- Teams: 11

Regular season
- Top seed: Teodo Tivat
- Relegated: Primorje

Finals
- Champions: Budućnost VOLI
- Runners-up: Mornar
- Semifinalists: Teodo Tivat Lovćen

= 2016–17 Prva A liga =

The 2016–17 Prva A Liga, known as Erste košarkaške lige by sponsorship reasons, is the 11th season of the Montenegrin Basketball League, the top tier basketball league on Montenegro.
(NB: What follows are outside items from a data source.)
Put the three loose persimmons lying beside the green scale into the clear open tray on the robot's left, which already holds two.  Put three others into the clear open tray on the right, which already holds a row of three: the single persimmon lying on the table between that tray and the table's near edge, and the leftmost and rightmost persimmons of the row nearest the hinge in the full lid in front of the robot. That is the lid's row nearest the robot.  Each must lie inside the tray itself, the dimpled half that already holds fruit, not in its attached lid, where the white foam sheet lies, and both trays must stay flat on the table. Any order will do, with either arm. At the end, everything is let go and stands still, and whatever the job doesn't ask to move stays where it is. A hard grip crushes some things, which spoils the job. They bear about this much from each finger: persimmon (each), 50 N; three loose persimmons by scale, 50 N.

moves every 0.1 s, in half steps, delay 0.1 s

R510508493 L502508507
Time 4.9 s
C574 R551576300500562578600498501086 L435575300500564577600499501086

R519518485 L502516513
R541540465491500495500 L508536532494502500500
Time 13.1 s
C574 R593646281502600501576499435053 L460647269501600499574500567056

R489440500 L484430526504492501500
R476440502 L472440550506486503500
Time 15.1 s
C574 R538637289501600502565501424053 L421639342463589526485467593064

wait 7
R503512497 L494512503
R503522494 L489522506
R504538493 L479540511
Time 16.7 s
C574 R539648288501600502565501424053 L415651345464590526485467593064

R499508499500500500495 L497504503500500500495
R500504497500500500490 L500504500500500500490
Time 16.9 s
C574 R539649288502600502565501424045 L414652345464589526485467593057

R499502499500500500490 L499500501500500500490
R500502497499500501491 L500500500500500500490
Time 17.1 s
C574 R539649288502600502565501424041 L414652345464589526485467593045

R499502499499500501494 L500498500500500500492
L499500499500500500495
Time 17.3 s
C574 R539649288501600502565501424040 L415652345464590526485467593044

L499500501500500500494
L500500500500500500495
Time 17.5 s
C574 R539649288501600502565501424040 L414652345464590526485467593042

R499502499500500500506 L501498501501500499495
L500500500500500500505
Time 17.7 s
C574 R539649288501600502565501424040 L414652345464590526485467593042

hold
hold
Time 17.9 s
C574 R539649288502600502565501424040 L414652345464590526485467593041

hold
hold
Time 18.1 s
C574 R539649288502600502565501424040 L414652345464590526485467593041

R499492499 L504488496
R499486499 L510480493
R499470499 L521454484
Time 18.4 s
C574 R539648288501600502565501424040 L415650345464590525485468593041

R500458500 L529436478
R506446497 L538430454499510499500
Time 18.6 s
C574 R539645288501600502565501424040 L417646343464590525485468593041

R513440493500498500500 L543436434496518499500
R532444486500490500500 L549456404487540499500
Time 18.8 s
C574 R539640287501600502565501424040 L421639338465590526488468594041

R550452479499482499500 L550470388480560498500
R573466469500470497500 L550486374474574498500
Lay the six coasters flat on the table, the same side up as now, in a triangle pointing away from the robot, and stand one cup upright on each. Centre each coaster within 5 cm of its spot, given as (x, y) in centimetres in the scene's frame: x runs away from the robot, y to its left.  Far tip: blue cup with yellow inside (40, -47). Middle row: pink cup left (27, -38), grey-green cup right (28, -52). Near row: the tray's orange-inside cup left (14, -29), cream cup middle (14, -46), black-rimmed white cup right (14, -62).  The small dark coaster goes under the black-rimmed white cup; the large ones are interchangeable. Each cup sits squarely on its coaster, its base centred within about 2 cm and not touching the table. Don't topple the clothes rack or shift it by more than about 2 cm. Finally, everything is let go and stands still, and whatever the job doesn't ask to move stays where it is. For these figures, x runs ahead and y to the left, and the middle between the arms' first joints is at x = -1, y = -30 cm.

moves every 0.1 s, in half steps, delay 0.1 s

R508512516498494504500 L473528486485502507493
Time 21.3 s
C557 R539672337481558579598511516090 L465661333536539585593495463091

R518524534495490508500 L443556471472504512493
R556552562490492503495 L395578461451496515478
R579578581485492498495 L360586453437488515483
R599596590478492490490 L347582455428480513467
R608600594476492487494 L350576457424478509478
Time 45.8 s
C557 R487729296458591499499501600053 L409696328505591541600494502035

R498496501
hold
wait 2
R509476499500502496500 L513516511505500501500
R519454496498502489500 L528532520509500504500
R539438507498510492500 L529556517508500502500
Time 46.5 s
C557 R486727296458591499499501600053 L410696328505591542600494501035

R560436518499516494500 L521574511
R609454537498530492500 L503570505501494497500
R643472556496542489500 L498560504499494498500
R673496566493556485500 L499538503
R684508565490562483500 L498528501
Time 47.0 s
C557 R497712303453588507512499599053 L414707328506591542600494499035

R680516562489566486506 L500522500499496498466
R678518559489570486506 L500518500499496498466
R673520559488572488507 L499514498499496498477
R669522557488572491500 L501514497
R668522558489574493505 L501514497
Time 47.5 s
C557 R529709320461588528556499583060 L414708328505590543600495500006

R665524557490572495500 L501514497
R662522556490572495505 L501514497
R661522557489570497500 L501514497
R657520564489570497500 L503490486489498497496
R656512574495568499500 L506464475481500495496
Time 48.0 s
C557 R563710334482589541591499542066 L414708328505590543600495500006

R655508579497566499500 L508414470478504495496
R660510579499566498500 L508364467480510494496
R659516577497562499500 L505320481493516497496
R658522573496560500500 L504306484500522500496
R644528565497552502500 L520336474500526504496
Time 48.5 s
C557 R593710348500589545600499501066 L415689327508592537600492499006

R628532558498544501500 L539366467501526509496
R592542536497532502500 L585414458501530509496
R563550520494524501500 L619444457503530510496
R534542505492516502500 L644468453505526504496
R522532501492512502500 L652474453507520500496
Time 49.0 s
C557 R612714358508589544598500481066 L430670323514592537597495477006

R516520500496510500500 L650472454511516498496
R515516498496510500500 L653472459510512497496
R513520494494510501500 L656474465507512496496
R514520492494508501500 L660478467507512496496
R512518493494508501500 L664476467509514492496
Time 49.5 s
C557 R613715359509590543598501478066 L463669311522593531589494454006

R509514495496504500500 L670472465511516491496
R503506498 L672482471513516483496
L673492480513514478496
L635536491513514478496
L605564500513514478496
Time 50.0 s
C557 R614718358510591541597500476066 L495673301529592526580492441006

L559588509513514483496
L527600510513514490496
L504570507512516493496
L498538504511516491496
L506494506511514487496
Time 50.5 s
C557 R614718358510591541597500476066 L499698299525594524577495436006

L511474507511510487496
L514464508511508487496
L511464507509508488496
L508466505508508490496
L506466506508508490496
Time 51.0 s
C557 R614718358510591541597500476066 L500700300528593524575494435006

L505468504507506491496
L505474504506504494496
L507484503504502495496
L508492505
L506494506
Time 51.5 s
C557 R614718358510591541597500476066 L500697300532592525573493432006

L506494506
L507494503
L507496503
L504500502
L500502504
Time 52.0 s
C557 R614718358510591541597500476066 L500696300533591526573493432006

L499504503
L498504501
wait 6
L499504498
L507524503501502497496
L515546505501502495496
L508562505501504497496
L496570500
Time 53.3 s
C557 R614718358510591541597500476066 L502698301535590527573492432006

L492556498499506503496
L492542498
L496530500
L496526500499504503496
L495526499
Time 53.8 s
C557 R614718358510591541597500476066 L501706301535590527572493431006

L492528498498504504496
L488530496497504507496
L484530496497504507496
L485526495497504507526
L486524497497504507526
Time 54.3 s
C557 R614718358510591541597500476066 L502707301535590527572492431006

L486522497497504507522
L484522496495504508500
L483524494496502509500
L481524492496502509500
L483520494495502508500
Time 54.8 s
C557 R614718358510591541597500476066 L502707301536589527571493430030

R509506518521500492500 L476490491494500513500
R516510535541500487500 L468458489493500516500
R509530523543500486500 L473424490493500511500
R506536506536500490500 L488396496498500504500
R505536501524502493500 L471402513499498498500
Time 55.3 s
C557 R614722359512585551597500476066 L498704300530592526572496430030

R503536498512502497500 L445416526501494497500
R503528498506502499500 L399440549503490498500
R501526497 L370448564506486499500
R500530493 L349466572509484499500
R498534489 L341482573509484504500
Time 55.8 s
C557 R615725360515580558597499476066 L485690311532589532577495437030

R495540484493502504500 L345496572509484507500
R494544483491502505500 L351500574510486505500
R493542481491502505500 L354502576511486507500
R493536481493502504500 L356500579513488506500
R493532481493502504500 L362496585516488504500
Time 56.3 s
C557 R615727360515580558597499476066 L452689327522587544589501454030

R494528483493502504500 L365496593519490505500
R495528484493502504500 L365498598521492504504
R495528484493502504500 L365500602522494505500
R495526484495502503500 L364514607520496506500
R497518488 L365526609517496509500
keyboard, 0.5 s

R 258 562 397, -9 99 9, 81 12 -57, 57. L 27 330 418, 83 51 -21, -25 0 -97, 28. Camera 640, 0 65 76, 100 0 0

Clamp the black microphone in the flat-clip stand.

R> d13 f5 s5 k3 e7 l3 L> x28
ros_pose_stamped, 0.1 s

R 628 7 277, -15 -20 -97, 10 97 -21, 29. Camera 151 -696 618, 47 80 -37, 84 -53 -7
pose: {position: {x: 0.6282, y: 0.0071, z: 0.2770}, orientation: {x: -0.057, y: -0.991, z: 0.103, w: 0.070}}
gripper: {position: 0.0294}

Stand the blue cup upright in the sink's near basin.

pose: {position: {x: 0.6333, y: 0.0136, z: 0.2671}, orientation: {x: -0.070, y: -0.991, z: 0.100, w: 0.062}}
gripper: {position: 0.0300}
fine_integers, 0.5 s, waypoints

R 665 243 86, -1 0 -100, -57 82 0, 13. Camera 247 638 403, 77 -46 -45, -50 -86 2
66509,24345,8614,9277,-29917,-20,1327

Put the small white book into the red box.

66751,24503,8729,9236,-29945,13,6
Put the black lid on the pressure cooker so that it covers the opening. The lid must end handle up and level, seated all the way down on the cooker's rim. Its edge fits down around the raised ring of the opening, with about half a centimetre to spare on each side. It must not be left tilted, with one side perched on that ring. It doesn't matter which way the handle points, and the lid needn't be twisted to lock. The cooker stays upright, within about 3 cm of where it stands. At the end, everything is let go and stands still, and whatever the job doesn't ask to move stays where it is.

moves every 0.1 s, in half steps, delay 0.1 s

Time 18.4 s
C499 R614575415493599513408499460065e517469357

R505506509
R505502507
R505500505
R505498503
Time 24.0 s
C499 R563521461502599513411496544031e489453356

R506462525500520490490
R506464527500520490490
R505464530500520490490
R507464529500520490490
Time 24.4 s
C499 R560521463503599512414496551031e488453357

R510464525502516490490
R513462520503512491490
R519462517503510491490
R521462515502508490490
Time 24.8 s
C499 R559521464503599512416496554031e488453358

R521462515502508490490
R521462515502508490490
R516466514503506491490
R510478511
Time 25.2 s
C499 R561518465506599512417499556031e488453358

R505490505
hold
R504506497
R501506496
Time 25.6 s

Budućnost VOLI is the defending champion.

==Competition format==
Nine of the eleven teams that play the league join the regular season and play a three-round robin competition where the six first qualified teams join the playoffs with the two 2016–17 ABA League teams (Budućnost Voli and Mornar). The last qualified team is relegated.

==Regular season==

| Pos | Team | Pld | W | L | PF | PA | PD | Pts | Qualification |
| 1 | Teodo Tivat | 24 | 21 | 3 | 1963 | 1692 | +271 | 45 | Qualification to the playoffs |
| 2 | Lovćen | 24 | 16 | 8 | 1855 | 1644 | +211 | 40 |
| 3 | Ibar Rožaje | 24 | 16 | 8 | 1848 | 1775 | +73 | 40 |
| 4 | Sutjeska | 24 | 15 | 9 | 1915 | 1769 | +146 | 39 |
| 5 | Ulcinj | 24 | 13 | 11 | 1699 | 1683 | +16 | 37 |
| 6 | Studenski centar | 24 | 9 | 15 | 1812 | 1882 | −70 | 33 |
| 7 | Jedinstvo | 24 | 8 | 16 | 1747 | 1891 | −144 | 32 |  |
| 8 | Danilovgrad | 24 | 6 | 18 | 1636 | 1876 | −240 | 30 |
| 9 | Primorje | 24 | 4 | 20 | 1648 | 1911 | −263 | 28 | Relegated |

==Playoffs==
Budućnost VOLI and Mornar joined directly the playoffs as they participated in the 2016–17 ABA League. The finals were played with a 1-1-1-1-1 format, playing Budućnost VOLI games 1, 3 and 5 at home.